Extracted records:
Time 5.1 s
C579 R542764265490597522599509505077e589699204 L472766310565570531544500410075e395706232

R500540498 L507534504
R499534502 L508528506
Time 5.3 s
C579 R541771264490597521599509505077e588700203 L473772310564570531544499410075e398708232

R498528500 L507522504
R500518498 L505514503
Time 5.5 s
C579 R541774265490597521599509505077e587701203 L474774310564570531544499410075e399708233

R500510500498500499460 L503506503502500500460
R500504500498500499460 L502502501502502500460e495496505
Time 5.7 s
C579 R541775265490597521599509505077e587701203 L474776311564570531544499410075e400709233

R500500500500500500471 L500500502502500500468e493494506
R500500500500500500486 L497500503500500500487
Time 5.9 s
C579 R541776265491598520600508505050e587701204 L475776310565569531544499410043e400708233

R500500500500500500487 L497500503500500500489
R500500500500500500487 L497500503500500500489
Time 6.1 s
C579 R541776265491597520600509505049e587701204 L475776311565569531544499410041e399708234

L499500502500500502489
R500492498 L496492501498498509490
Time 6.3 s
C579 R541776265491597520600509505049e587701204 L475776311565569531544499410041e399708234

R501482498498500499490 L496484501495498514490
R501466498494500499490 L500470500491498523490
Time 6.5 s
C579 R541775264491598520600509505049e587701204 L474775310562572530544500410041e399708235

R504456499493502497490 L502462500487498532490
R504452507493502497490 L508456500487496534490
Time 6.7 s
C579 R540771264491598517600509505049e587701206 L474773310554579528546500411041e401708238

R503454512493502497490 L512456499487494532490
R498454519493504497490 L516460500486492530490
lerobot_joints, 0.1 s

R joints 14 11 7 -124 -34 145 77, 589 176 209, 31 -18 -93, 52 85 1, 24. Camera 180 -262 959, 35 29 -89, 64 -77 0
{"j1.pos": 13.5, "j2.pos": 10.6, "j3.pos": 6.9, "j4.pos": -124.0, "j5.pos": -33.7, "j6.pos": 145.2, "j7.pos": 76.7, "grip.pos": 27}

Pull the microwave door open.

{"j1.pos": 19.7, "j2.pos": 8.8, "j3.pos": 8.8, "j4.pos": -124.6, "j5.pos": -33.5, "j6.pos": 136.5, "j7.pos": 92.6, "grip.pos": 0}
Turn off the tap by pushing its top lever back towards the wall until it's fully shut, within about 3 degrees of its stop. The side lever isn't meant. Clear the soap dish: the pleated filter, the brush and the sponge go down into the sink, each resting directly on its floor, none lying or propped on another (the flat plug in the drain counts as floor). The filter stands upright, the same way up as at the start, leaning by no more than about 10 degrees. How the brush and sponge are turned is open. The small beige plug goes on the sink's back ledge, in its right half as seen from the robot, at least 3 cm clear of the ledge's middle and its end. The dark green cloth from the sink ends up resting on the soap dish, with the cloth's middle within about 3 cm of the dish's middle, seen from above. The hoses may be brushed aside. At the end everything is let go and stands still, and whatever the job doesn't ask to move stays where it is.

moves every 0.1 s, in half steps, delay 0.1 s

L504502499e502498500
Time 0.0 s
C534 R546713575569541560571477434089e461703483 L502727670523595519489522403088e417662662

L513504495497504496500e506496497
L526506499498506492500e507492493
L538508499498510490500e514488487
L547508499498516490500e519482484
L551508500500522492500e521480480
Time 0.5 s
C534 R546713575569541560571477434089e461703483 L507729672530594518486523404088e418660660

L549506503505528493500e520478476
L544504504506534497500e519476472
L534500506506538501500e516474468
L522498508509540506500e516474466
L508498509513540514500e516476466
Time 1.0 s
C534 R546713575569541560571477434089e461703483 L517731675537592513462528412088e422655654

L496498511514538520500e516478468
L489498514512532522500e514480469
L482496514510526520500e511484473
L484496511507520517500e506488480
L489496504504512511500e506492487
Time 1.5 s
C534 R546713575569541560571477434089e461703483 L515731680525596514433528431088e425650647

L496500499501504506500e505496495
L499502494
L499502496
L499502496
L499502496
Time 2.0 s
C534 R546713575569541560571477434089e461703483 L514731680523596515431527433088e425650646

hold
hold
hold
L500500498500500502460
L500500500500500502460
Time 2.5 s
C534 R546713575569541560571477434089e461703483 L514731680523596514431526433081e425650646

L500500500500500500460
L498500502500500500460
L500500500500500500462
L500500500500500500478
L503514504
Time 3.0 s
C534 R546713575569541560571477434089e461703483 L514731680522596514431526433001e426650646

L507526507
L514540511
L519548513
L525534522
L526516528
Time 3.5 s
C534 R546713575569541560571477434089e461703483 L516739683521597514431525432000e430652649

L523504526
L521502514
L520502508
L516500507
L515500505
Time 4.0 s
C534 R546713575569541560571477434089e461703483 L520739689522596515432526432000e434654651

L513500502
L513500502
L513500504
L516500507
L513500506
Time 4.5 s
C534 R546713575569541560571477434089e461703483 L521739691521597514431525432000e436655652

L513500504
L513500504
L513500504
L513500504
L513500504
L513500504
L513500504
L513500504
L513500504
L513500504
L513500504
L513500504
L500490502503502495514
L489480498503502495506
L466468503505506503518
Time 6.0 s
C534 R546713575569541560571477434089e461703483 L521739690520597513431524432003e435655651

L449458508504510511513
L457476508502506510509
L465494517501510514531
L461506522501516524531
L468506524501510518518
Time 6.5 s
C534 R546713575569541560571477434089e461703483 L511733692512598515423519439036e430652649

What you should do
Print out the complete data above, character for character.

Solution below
Time 5.1 s
C579 R542764265490597522599509505077e589699204 L472766310565570531544500410075e395706232

R500540498 L507534504
R499534502 L508528506
Time 5.3 s
C579 R541771264490597521599509505077e588700203 L473772310564570531544499410075e398708232

R498528500 L507522504
R500518498 L505514503
Time 5.5 s
C579 R541774265490597521599509505077e587701203 L474774310564570531544499410075e399708233

R500510500498500499460 L503506503502500500460
R500504500498500499460 L502502501502502500460e495496505
Time 5.7 s
C579 R541775265490597521599509505077e587701203 L474776311564570531544499410075e400709233

R500500500500500500471 L500500502502500500468e493494506
R500500500500500500486 L497500503500500500487
Time 5.9 s
C579 R541776265491598520600508505050e587701204 L475776310565569531544499410043e400708233

R500500500500500500487 L497500503500500500489
R500500500500500500487 L497500503500500500489
Time 6.1 s
C579 R541776265491597520600509505049e587701204 L475776311565569531544499410041e399708234

L499500502500500502489
R500492498 L496492501498498509490
Time 6.3 s
C579 R541776265491597520600509505049e587701204 L475776311565569531544499410041e399708234

R501482498498500499490 L496484501495498514490
R501466498494500499490 L500470500491498523490
Time 6.5 s
C579 R541775264491598520600509505049e587701204 L474775310562572530544500410041e399708235

R504456499493502497490 L502462500487498532490
R504452507493502497490 L508456500487496534490
Time 6.7 s
C579 R540771264491598517600509505049e587701206 L474773310554579528546500411041e401708238

R503454512493502497490 L512456499487494532490
R498454519493504497490 L516460500486492530490
lerobot_joints, 0.1 s

R joints 14 11 7 -124 -34 145 77, 589 176 209, 31 -18 -93, 52 85 1, 24. Camera 180 -262 959, 35 29 -89, 64 -77 0
{"j1.pos": 13.5, "j2.pos": 10.6, "j3.pos": 6.9, "j4.pos": -124.0, "j5.pos": -33.7, "j6.pos": 145.2, "j7.pos": 76.7, "grip.pos": 27}

Pull the microwave door open.

{"j1.pos": 19.7, "j2.pos": 8.8, "j3.pos": 8.8, "j4.pos": -124.6, "j5.pos": -33.5, "j6.pos": 136.5, "j7.pos": 92.6, "grip.pos": 0}
Turn off the tap by pushing its top lever back towards the wall until it's fully shut, within about 3 degrees of its stop. The side lever isn't meant. Clear the soap dish: the pleated filter, the brush and the sponge go down into the sink, each resting directly on its floor, none lying or propped on another (the flat plug in the drain counts as floor). The filter stands upright, the same way up as at the start, leaning by no more than about 10 degrees. How the brush and sponge are turned is open. The small beige plug goes on the sink's back ledge, in its right half as seen from the robot, at least 3 cm clear of the ledge's middle and its end. The dark green cloth from the sink ends up resting on the soap dish, with the cloth's middle within about 3 cm of the dish's middle, seen from above. The hoses may be brushed aside. At the end everything is let go and stands still, and whatever the job doesn't ask to move stays where it is.

moves every 0.1 s, in half steps, delay 0.1 s

L504502499e502498500
Time 0.0 s
C534 R546713575569541560571477434089e461703483 L502727670523595519489522403088e417662662

L513504495497504496500e506496497
L526506499498506492500e507492493
L538508499498510490500e514488487
L547508499498516490500e519482484
L551508500500522492500e521480480
Time 0.5 s
C534 R546713575569541560571477434089e461703483 L507729672530594518486523404088e418660660

L549506503505528493500e520478476
L544504504506534497500e519476472
L534500506506538501500e516474468
L522498508509540506500e516474466
L508498509513540514500e516476466
Time 1.0 s
C534 R546713575569541560571477434089e461703483 L517731675537592513462528412088e422655654

L496498511514538520500e516478468
L489498514512532522500e514480469
L482496514510526520500e511484473
L484496511507520517500e506488480
L489496504504512511500e506492487
Time 1.5 s
C534 R546713575569541560571477434089e461703483 L515731680525596514433528431088e425650647

L496500499501504506500e505496495
L499502494
L499502496
L499502496
L499502496
Time 2.0 s
C534 R546713575569541560571477434089e461703483 L514731680523596515431527433088e425650646

hold
hold
hold
L500500498500500502460
L500500500500500502460
Time 2.5 s
C534 R546713575569541560571477434089e461703483 L514731680523596514431526433081e425650646

L500500500500500500460
L498500502500500500460
L500500500500500500462
L500500500500500500478
L503514504
Time 3.0 s
C534 R546713575569541560571477434089e461703483 L514731680522596514431526433001e426650646

L507526507
L514540511
L519548513
L525534522
L526516528
Time 3.5 s
C534 R546713575569541560571477434089e461703483 L516739683521597514431525432000e430652649

L523504526
L521502514
L520502508
L516500507
L515500505
Time 4.0 s
C534 R546713575569541560571477434089e461703483 L520739689522596515432526432000e434654651

L513500502
L513500502
L513500504
L516500507
L513500506
Time 4.5 s
C534 R546713575569541560571477434089e461703483 L521739691521597514431525432000e436655652

L513500504
L513500504
L513500504
L513500504
L513500504
L513500504
L513500504
L513500504
L513500504
L513500504
L513500504
L513500504
L500490502503502495514
L489480498503502495506
L466468503505506503518
Time 6.0 s
C534 R546713575569541560571477434089e461703483 L521739690520597513431524432003e435655651

L449458508504510511513
L457476508502506510509
L465494517501510514531
L461506522501516524531
L468506524501510518518
Time 6.5 s
C534 R546713575569541560571477434089e461703483 L511733692512598515423519439036e430652649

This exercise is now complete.